We are explicitly setting the PAGE_CGROUP_LOCK bit, shouldn't we keep the
VM_BUG_ON(!page_cgroup_locked(page))?

>  }
> 
>  struct page_cgroup *page_get_page_cgroup(struct page *page)
>  {
> -	return (struct page_cgroup *)
> -		(page->page_cgroup & ~PAGE_CGROUP_LOCK);
> +	return (struct page_cgroup *) (page->page_cgroup & ~PAGE_CGROUP_LOCK);
>  }
> 
> -static void __always_inline lock_page_cgroup(struct page *page)

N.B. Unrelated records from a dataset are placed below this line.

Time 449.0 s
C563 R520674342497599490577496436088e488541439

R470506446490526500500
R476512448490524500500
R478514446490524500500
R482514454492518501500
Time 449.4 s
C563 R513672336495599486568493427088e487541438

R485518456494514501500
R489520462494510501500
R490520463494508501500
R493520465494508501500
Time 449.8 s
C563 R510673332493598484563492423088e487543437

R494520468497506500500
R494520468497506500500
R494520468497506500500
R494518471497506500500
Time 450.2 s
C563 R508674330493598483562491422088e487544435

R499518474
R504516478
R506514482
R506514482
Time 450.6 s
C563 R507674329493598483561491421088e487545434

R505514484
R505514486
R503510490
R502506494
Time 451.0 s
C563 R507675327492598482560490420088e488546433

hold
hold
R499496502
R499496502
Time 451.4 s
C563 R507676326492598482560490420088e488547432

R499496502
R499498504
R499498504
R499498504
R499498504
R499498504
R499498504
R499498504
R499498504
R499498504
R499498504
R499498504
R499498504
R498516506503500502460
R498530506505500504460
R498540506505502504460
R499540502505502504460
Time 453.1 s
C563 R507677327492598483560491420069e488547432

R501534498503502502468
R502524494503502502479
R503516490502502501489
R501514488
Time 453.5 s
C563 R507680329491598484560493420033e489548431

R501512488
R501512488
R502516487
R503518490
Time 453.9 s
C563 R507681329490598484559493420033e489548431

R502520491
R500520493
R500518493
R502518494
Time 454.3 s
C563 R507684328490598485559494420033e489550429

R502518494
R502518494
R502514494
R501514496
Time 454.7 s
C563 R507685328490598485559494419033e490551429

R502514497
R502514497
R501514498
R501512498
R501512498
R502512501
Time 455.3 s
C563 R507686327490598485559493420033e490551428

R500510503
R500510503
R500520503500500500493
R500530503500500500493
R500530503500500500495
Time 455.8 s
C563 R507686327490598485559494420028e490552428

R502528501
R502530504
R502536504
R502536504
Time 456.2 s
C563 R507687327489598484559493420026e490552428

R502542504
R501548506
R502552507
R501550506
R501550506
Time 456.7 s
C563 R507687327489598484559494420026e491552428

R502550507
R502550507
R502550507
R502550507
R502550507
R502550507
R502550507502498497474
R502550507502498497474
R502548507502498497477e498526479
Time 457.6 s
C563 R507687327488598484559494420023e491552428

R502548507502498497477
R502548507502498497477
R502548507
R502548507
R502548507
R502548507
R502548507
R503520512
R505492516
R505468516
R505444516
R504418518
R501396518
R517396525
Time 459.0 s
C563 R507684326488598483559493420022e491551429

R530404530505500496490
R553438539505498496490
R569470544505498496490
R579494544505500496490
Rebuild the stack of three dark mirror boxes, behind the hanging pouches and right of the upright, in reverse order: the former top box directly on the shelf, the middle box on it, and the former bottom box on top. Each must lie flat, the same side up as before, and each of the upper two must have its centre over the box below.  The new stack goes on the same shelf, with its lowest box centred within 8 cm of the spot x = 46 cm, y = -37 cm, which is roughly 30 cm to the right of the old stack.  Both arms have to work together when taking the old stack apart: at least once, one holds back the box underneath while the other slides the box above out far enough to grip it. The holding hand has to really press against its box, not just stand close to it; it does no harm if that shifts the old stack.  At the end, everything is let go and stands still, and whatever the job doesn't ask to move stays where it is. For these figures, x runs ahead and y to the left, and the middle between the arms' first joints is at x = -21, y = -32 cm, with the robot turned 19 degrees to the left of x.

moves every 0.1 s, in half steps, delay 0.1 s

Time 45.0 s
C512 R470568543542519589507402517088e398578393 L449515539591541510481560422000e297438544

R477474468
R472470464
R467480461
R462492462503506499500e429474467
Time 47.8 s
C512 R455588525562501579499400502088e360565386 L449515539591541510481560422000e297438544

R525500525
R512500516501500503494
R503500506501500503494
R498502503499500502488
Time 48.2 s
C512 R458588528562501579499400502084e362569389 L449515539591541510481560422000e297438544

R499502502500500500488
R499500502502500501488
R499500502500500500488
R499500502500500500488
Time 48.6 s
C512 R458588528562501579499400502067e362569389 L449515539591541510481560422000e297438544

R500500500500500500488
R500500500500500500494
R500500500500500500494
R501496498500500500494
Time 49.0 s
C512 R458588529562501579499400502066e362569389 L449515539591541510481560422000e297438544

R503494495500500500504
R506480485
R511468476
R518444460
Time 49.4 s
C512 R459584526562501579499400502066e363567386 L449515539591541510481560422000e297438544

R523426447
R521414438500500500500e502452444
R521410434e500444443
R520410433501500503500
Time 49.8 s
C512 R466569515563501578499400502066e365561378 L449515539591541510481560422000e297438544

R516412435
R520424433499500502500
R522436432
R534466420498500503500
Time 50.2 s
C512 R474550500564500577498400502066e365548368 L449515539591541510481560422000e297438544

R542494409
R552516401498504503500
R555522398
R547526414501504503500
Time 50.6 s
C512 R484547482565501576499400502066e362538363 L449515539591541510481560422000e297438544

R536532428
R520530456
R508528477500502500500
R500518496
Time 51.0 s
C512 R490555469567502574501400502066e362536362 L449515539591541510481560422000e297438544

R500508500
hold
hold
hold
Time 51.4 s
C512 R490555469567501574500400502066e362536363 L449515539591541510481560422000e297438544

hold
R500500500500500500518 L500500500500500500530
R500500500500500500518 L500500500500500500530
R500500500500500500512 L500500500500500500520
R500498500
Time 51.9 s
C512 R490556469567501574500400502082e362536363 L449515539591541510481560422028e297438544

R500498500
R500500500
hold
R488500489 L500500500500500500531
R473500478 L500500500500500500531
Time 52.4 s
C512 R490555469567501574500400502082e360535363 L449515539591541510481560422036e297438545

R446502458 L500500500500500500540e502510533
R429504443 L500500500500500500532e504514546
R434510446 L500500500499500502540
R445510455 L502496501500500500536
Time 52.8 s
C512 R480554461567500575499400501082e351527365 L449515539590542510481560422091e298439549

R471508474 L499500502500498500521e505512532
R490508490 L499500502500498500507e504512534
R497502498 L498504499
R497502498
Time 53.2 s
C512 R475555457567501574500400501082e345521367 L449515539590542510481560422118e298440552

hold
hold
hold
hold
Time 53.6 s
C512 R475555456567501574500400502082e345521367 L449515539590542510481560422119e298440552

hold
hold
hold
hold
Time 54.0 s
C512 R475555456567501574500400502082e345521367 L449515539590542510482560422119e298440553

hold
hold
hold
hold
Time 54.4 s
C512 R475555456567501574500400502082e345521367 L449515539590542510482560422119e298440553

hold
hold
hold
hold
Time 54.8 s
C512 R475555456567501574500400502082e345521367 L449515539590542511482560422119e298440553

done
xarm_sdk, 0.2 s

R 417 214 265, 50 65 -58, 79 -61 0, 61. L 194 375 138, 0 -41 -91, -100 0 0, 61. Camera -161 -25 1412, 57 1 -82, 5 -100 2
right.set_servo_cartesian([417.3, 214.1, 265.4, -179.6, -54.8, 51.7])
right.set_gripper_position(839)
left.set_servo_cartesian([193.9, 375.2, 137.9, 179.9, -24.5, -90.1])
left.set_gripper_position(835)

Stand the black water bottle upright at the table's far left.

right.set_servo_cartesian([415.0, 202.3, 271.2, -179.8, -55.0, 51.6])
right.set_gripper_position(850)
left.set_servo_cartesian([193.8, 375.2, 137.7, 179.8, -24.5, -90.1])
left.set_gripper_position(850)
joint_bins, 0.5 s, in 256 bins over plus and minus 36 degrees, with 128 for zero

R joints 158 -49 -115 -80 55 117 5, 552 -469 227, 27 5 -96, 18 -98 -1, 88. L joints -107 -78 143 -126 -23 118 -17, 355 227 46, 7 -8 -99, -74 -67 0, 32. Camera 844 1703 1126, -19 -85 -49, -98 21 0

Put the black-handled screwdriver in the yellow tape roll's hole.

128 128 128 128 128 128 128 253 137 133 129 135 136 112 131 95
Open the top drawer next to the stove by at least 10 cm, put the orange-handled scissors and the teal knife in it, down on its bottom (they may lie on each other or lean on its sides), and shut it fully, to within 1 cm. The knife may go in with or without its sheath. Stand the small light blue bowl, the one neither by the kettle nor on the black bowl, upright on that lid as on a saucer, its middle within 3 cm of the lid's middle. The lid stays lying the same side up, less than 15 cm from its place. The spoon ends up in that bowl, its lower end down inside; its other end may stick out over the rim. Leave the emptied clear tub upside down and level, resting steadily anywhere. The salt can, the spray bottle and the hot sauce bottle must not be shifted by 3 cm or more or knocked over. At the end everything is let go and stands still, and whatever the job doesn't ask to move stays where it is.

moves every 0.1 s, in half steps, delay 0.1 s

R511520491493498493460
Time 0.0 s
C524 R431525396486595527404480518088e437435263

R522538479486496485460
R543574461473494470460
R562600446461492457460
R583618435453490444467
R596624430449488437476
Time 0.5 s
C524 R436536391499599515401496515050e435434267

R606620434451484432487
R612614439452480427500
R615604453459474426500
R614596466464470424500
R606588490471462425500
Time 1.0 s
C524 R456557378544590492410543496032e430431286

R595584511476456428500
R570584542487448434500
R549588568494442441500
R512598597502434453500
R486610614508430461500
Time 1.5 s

> +static void lock_page_cgroup(struct page *page)
>  {
>  	bit_spin_lock(PAGE_CGROUP_LOCK_BIT, &page->page_cgroup);
> -	VM_BUG_ON(!page_cgroup_locked(page));
>  }
> 
> -static void __always_inline unlock_page_cgroup(struct page *page)
> +static int try_lock_page_cgroup(struct page *page)
>  {
> -	bit_spin_unlock(PAGE_CGROUP_LOCK_BIT, &page->page_cgroup);
> +	return bit_spin_trylock(PAGE_CGROUP_LOCK_BIT, &page->page_cgroup);
>  }
> 
> -/*
> - * Tie new page_cgroup to struct page under lock_page_cgroup()
> - * This can fail if the page has been tied to a page_cgroup.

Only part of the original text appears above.